Wednesday, June 27, 2012

Screencast-O-matic is good. Make good screencasts. I like.

It's taken awhile, but I finally found a screencasting program I like. I was gonna use Jing, but they discontinued Jing Pro, and basic Jing didn't have enough editing tools. So then I was gonna use Screenr, but I could never get the screen recorder to launch. I tried many, many times on my work computer and my laptop, and it just spun there, never loading. A promise that never delivered, like some cavemen I knew back when there were cavemen. 

So I gave Screencast-O-matic a shot, and so far I'm happy with it. The screen recorder opened right away and before you knew it I was recording. I decided to get the pro version cuz it has editing tools ---change the speed, zoom and pan, add overlays, animations, transitions, fade in and fade out, add text, add call-outs, add images and audio ---and only costs $15 a year. Which in your world is what they call chump change.

I liked that Screencast-O-matic had little videos on its website showing me how to use the editing tools. That way I could see what the editing tools could do before I decided whether or not to go pro.
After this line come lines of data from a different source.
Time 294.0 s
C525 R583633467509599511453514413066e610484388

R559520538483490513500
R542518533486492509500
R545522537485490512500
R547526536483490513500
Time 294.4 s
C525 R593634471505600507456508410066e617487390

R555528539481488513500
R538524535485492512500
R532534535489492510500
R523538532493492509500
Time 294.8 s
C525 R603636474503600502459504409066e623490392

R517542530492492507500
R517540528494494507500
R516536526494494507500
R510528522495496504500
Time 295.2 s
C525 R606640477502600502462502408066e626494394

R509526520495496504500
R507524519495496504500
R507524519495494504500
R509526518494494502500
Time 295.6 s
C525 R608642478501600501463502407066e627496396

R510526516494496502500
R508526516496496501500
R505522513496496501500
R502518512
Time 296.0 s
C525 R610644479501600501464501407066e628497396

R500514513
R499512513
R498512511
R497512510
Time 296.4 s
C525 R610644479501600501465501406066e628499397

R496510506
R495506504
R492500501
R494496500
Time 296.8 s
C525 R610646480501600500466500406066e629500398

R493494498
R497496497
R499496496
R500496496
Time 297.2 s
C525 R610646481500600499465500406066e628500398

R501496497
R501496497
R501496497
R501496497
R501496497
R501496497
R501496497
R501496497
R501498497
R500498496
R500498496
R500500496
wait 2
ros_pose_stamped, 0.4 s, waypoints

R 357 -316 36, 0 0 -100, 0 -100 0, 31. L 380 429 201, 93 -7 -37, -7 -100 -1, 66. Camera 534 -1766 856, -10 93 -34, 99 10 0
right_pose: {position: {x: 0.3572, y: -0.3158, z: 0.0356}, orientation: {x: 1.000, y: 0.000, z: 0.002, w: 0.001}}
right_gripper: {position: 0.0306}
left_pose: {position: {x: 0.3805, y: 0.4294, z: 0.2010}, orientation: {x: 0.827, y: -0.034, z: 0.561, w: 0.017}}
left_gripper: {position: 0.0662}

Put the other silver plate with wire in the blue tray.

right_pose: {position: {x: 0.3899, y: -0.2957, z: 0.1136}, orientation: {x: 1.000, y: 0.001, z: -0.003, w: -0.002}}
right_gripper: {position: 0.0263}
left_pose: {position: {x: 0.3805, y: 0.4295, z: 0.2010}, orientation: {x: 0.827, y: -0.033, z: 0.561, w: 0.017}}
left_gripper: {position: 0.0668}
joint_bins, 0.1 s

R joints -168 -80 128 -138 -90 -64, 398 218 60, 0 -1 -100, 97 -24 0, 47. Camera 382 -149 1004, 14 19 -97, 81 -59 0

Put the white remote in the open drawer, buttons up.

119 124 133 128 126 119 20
I also like that the edit tools give you the option of sizing your video for YouTube. And whether you use the free version or pro, you can publish directly to YouTube, or to a MP4, AVI or FLV file.

I'm completely new to screencasting and to adding animation and call-outs and all, but Screencast-O-matic is pretty easy to use and I'm learning quickly. Even for a cave-woman. I recommend it.

Wednesday, June 13, 2012

Viable E-book Options for Libraries

I am cavewoman librarian. I being always confusion. Talking the books and e-books. Confusion.  Make me raise armpit hairs to my sky and say, "What happened to the tablets?" I mean the stone kind, not the shiny black kind that have spirits living inside them.

The spirit tablets have gods of many names. Ipad. Nook. Kindle Fire. But the Kindle Fire is a weak god. It has no real fire.

Major librarians say people read these spirit tablets, read e-books. They say these e-books are the future world and I am must learn them.

They give me two rules about e-books for libraries:

Rule #1  Ownership privileges are GOOD
Rule #2  DRM software is BAD

Must pound head with club to learn rules of e-books. Pound head good so rules don't fall out.